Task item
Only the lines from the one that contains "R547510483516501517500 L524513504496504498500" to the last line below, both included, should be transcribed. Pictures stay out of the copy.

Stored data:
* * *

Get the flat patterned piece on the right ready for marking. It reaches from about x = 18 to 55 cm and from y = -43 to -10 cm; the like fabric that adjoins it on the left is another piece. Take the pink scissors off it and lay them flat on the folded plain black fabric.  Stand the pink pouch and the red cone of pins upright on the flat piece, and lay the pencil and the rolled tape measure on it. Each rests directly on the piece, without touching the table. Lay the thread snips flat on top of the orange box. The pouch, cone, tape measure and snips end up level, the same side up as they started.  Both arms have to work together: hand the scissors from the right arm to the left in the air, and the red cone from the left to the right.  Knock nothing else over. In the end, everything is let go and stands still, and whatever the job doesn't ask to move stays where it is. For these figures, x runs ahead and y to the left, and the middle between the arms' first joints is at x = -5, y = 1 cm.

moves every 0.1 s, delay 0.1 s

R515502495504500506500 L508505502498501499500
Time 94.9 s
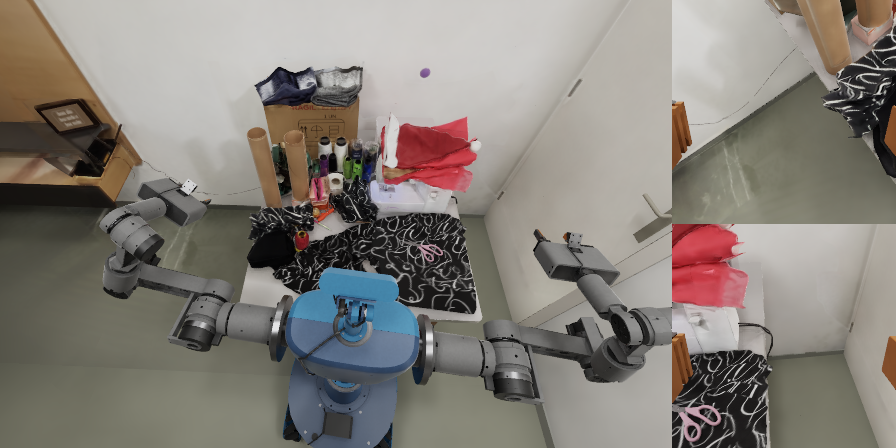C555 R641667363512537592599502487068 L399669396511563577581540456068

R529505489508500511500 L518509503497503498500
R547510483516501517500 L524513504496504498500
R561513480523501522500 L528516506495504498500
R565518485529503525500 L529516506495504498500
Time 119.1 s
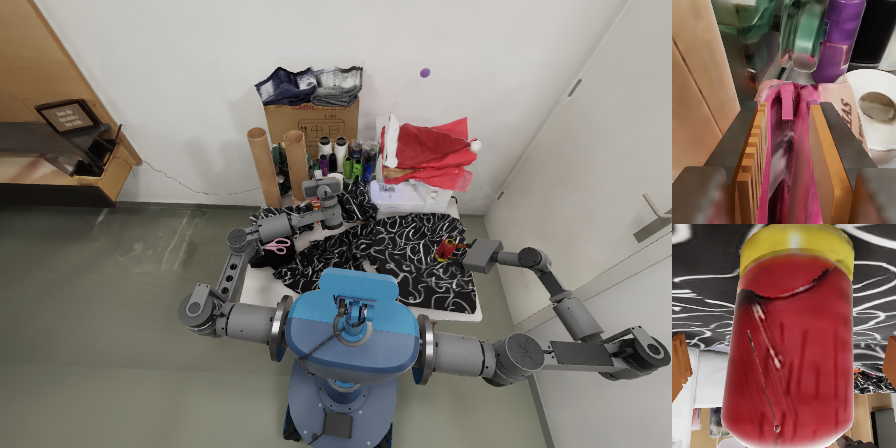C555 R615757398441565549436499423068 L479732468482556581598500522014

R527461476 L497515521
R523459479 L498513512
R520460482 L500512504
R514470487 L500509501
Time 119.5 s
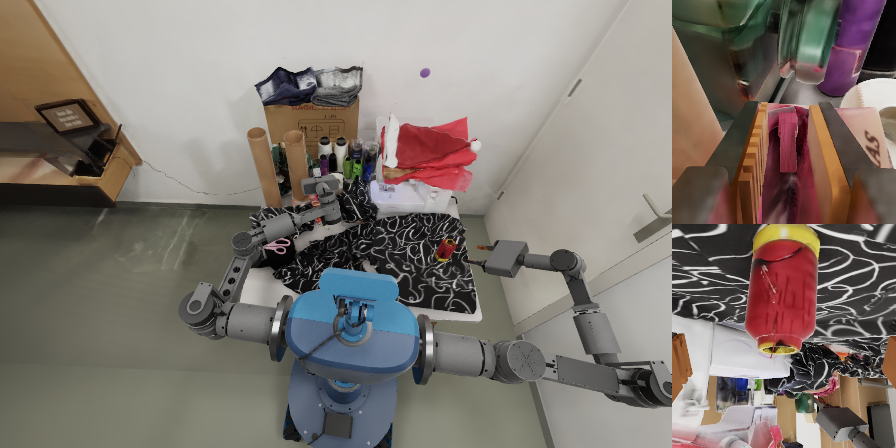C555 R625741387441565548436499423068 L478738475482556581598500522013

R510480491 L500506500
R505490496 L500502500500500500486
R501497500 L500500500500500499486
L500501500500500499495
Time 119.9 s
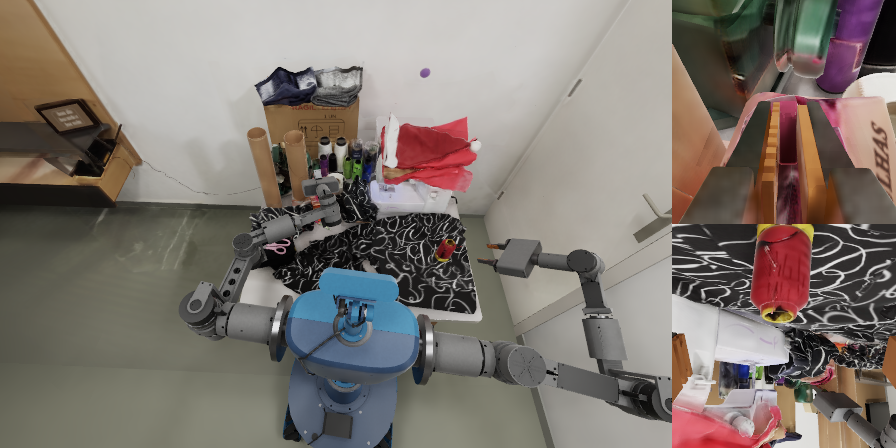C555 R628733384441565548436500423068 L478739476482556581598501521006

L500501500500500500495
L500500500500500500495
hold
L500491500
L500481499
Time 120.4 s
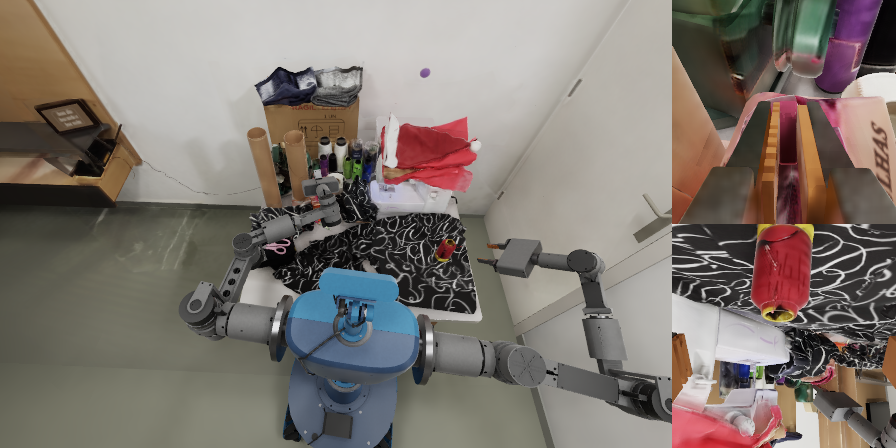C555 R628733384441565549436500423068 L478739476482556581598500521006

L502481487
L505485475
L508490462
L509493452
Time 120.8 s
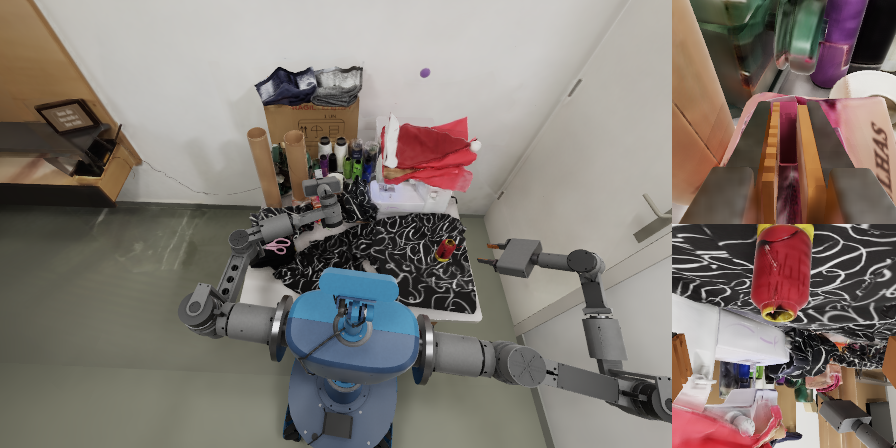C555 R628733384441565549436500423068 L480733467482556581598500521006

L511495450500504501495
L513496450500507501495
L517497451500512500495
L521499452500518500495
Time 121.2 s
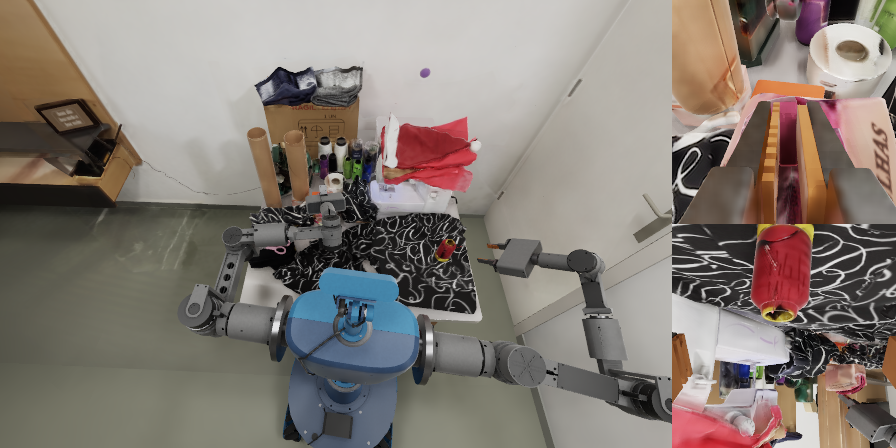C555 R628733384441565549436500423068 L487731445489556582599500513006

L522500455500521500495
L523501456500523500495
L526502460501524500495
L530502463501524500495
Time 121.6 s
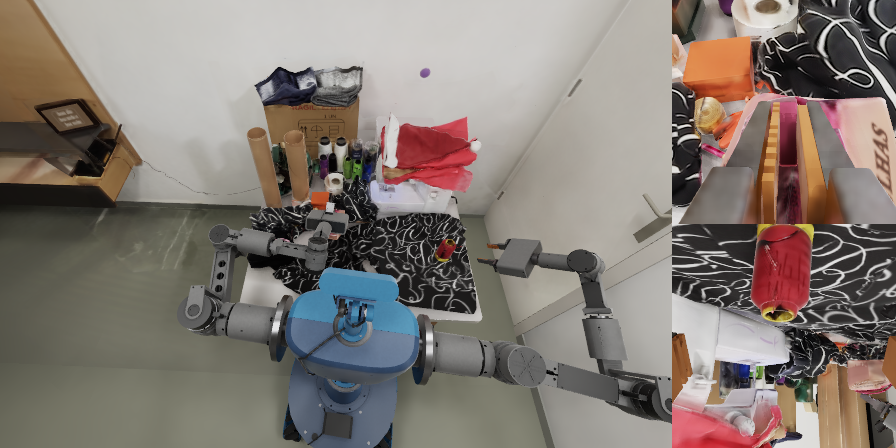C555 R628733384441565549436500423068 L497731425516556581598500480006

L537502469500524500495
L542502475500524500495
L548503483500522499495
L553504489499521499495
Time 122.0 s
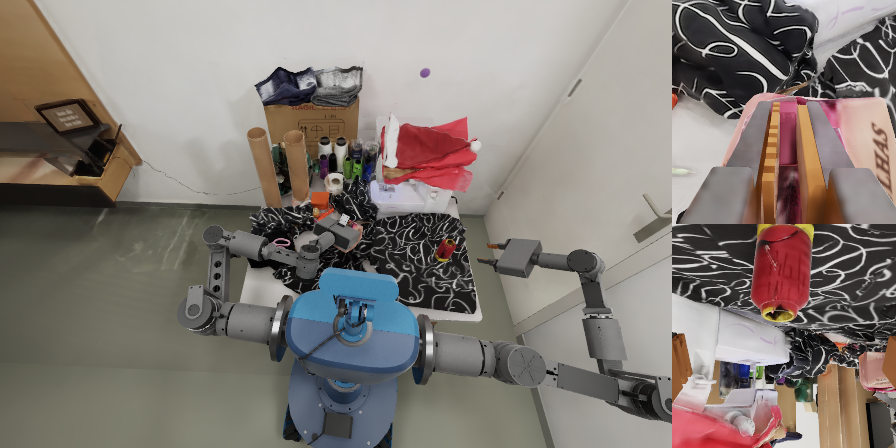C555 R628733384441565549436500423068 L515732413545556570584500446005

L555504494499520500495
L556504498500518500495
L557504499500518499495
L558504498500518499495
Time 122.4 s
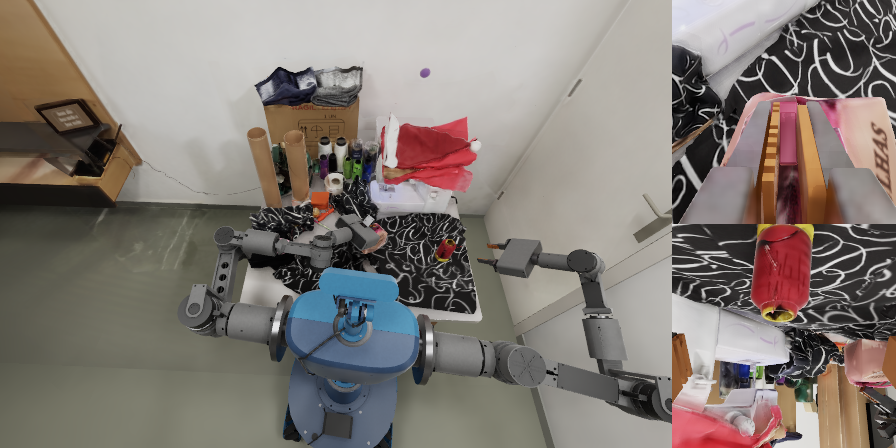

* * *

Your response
R547510483516501517500 L524513504496504498500
R561513480523501522500 L528516506495504498500
R565518485529503525500 L529516506495504498500
Time 119.1 s
C555 R615757398441565549436499423068 L479732468482556581598500522014

R527461476 L497515521
R523459479 L498513512
R520460482 L500512504
R514470487 L500509501
Time 119.5 s
C555 R625741387441565548436499423068 L478738475482556581598500522013

R510480491 L500506500
R505490496 L500502500500500500486
R501497500 L500500500500500499486
L500501500500500499495
Time 119.9 s
C555 R628733384441565548436500423068 L478739476482556581598501521006

L500501500500500500495
L500500500500500500495
hold
L500491500
L500481499
Time 120.4 s
C555 R628733384441565549436500423068 L478739476482556581598500521006

L502481487
L505485475
L508490462
L509493452
Time 120.8 s
C555 R628733384441565549436500423068 L480733467482556581598500521006

L511495450500504501495
L513496450500507501495
L517497451500512500495
L521499452500518500495
Time 121.2 s
C555 R628733384441565549436500423068 L487731445489556582599500513006

L522500455500521500495
L523501456500523500495
L526502460501524500495
L530502463501524500495
Time 121.6 s
C555 R628733384441565549436500423068 L497731425516556581598500480006

L537502469500524500495
L542502475500524500495
L548503483500522499495
L553504489499521499495
Time 122.0 s
C555 R628733384441565549436500423068 L515732413545556570584500446005

L555504494499520500495
L556504498500518500495
L557504499500518499495
L558504498500518499495
Time 122.4 s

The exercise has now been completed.